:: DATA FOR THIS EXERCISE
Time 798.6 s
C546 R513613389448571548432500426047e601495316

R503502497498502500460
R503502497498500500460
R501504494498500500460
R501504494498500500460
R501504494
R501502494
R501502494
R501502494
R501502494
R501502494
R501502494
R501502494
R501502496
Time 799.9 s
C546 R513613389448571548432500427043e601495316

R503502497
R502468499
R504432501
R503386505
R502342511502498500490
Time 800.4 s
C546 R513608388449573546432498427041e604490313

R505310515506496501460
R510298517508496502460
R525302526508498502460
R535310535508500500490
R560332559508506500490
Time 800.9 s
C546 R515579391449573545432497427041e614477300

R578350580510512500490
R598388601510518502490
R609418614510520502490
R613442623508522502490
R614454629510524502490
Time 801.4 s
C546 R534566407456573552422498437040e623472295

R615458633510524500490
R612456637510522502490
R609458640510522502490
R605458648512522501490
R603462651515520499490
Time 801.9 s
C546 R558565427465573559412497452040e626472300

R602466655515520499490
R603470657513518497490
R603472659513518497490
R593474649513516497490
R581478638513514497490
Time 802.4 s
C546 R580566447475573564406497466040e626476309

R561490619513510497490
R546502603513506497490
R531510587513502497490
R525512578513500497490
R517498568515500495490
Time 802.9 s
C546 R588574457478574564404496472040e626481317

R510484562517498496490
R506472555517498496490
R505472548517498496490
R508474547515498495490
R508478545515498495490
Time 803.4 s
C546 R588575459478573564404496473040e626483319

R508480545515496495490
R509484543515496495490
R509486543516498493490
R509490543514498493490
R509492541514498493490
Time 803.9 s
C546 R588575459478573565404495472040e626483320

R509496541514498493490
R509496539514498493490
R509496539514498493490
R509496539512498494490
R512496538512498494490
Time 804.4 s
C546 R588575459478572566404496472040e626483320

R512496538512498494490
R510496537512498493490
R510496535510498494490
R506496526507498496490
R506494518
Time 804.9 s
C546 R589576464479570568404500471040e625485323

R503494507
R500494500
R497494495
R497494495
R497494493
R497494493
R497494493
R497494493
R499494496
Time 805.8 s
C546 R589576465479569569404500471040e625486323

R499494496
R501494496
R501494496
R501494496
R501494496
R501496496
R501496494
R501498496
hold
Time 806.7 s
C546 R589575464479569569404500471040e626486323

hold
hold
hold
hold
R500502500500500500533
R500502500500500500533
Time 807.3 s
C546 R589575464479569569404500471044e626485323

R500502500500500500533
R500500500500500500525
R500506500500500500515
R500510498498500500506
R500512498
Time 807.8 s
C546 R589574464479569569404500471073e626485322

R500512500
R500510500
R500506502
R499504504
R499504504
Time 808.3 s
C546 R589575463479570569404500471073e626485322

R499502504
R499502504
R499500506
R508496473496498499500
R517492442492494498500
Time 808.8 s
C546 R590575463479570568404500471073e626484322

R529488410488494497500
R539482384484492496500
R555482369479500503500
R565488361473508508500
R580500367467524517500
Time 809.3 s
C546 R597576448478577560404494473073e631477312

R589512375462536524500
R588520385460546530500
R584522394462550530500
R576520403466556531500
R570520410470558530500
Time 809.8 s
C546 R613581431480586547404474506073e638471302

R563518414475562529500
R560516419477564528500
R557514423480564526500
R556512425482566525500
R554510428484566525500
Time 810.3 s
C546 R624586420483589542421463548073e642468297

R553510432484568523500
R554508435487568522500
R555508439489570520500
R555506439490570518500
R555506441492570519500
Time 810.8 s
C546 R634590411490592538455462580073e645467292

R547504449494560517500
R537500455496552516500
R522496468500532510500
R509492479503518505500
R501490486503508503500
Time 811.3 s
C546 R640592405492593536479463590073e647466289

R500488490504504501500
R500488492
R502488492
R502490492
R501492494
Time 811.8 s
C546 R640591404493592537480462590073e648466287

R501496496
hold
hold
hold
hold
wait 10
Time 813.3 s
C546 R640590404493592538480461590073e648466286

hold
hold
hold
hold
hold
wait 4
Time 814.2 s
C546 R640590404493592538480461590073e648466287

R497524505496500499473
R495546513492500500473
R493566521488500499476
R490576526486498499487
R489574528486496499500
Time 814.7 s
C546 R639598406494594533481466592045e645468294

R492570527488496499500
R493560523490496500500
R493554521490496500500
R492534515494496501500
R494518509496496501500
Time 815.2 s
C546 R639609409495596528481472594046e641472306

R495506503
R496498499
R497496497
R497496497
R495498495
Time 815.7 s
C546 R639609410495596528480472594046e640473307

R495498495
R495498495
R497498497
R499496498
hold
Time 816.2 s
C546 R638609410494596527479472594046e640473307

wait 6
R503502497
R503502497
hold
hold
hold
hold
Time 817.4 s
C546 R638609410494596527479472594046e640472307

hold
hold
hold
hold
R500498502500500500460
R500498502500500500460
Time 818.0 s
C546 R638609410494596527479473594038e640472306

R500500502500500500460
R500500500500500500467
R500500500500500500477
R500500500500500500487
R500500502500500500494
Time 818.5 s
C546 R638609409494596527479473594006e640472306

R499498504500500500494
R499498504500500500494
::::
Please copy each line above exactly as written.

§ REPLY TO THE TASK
Time 798.6 s
C546 R513613389448571548432500426047e601495316

R503502497498502500460
R503502497498500500460
R501504494498500500460
R501504494498500500460
R501504494
R501502494
R501502494
R501502494
R501502494
R501502494
R501502494
R501502494
R501502496
Time 799.9 s
C546 R513613389448571548432500427043e601495316

R503502497
R502468499
R504432501
R503386505
R502342511502498500490
Time 800.4 s
C546 R513608388449573546432498427041e604490313

R505310515506496501460
R510298517508496502460
R525302526508498502460
R535310535508500500490
R560332559508506500490
Time 800.9 s
C546 R515579391449573545432497427041e614477300

R578350580510512500490
R598388601510518502490
R609418614510520502490
R613442623508522502490
R614454629510524502490
Time 801.4 s
C546 R534566407456573552422498437040e623472295

R615458633510524500490
R612456637510522502490
R609458640510522502490
R605458648512522501490
R603462651515520499490
Time 801.9 s
C546 R558565427465573559412497452040e626472300

R602466655515520499490
R603470657513518497490
R603472659513518497490
R593474649513516497490
R581478638513514497490
Time 802.4 s
C546 R580566447475573564406497466040e626476309

R561490619513510497490
R546502603513506497490
R531510587513502497490
R525512578513500497490
R517498568515500495490
Time 802.9 s
C546 R588574457478574564404496472040e626481317

R510484562517498496490
R506472555517498496490
R505472548517498496490
R508474547515498495490
R508478545515498495490
Time 803.4 s
C546 R588575459478573564404496473040e626483319

R508480545515496495490
R509484543515496495490
R509486543516498493490
R509490543514498493490
R509492541514498493490
Time 803.9 s
C546 R588575459478573565404495472040e626483320

R509496541514498493490
R509496539514498493490
R509496539514498493490
R509496539512498494490
R512496538512498494490
Time 804.4 s
C546 R588575459478572566404496472040e626483320

R512496538512498494490
R510496537512498493490
R510496535510498494490
R506496526507498496490
R506494518
Time 804.9 s
C546 R589576464479570568404500471040e625485323

R503494507
R500494500
R497494495
R497494495
R497494493
R497494493
R497494493
R497494493
R499494496
Time 805.8 s
C546 R589576465479569569404500471040e625486323

R499494496
R501494496
R501494496
R501494496
R501494496
R501496496
R501496494
R501498496
hold
Time 806.7 s
C546 R589575464479569569404500471040e626486323

hold
hold
hold
hold
R500502500500500500533
R500502500500500500533
Time 807.3 s
C546 R589575464479569569404500471044e626485323

R500502500500500500533
R500500500500500500525
R500506500500500500515
R500510498498500500506
R500512498
Time 807.8 s
C546 R589574464479569569404500471073e626485322

R500512500
R500510500
R500506502
R499504504
R499504504
Time 808.3 s
C546 R589575463479570569404500471073e626485322

R499502504
R499502504
R499500506
R508496473496498499500
R517492442492494498500
Time 808.8 s
C546 R590575463479570568404500471073e626484322

R529488410488494497500
R539482384484492496500
R555482369479500503500
R565488361473508508500
R580500367467524517500
Time 809.3 s
C546 R597576448478577560404494473073e631477312

R589512375462536524500
R588520385460546530500
R584522394462550530500
R576520403466556531500
R570520410470558530500
Time 809.8 s
C546 R613581431480586547404474506073e638471302

R563518414475562529500
R560516419477564528500
R557514423480564526500
R556512425482566525500
R554510428484566525500
Time 810.3 s
C546 R624586420483589542421463548073e642468297

R553510432484568523500
R554508435487568522500
R555508439489570520500
R555506439490570518500
R555506441492570519500
Time 810.8 s
C546 R634590411490592538455462580073e645467292

R547504449494560517500
R537500455496552516500
R522496468500532510500
R509492479503518505500
R501490486503508503500
Time 811.3 s
C546 R640592405492593536479463590073e647466289

R500488490504504501500
R500488492
R502488492
R502490492
R501492494
Time 811.8 s
C546 R640591404493592537480462590073e648466287

R501496496
hold
hold
hold
hold
wait 10
Time 813.3 s
C546 R640590404493592538480461590073e648466286

hold
hold
hold
hold
hold
wait 4
Time 814.2 s
C546 R640590404493592538480461590073e648466287

R497524505496500499473
R495546513492500500473
R493566521488500499476
R490576526486498499487
R489574528486496499500
Time 814.7 s
C546 R639598406494594533481466592045e645468294

R492570527488496499500
R493560523490496500500
R493554521490496500500
R492534515494496501500
R494518509496496501500
Time 815.2 s
C546 R639609409495596528481472594046e641472306

R495506503
R496498499
R497496497
R497496497
R495498495
Time 815.7 s
C546 R639609410495596528480472594046e640473307

R495498495
R495498495
R497498497
R499496498
hold
Time 816.2 s
C546 R638609410494596527479472594046e640473307

wait 6
R503502497
R503502497
hold
hold
hold
hold
Time 817.4 s
C546 R638609410494596527479472594046e640472307

hold
hold
hold
hold
R500498502500500500460
R500498502500500500460
Time 818.0 s
C546 R638609410494596527479473594038e640472306

R500500502500500500460
R500500500500500500467
R500500500500500500477
R500500500500500500487
R500500502500500500494
Time 818.5 s
C546 R638609409494596527479473594006e640472306

R499498504500500500494
R499498504500500500494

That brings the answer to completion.